Found the mom. (It's a joke)

 

For God's sake stop spreading this message. You'll be the reason for their unhappiness and even more distance from religion. 

 

For OP, PLEASE don’t GO BACK TO HER. Also, your husband has failed you. Just like your mother. You seem educated, enough that you previously had a job. Get back at it. (I'm hoping you already work since your husband was in debt? If not, find a way to save up money for rent. File for khula soon and leave the husband. He doesn't deserve you. 

You have this right for a reason. If you stay in this marriage, it'll cause you harm, it'll make things worse. I would even suggest counseling but it's not for free, so id suggest getting away from this whole situation first.  Also please take your siblings and other family members into confidence. 

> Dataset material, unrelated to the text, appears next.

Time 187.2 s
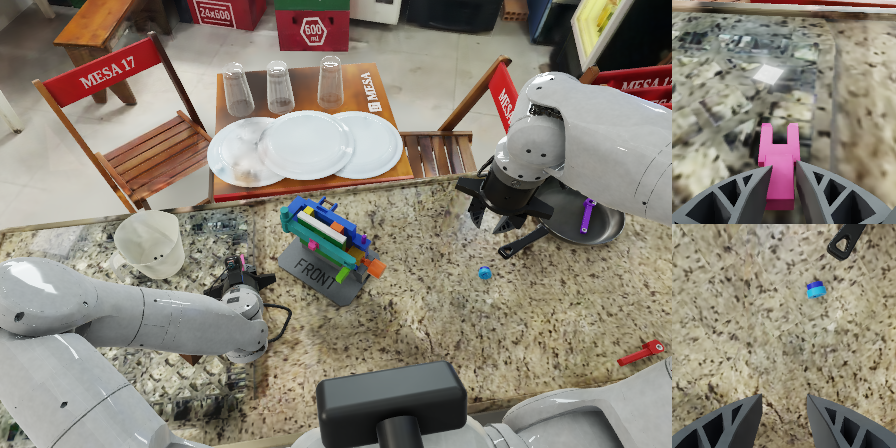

I'm Hoping that they support you, but if they don't, forget them. If they won't respect your decision to save yourself they don't deserve respect from you. 

 

This is coming from a child of an abusive household. I tell my mom Everytime, if she'd left my dad when he showed signs of emotional and physical abuse when I was young (everything that I also witnessed) I wouldn't have ever questioned her decisions, knowing fully well how I used to scream as a 3 year old child to let my mother go when my father would do this. 

 I'm scared it might get abusive.  I'm hoping you have the courage, never forget there are other people who don't need to be blood family, but can become family. 

May Allah help you and give you courage (not sabr, because that gets you no where in situations like these. No one changes, not even after a lifetime).

 

 

Sorry I didn't read the part about you leaving your husband. But I would strongly suggest you get away from them and get a khula.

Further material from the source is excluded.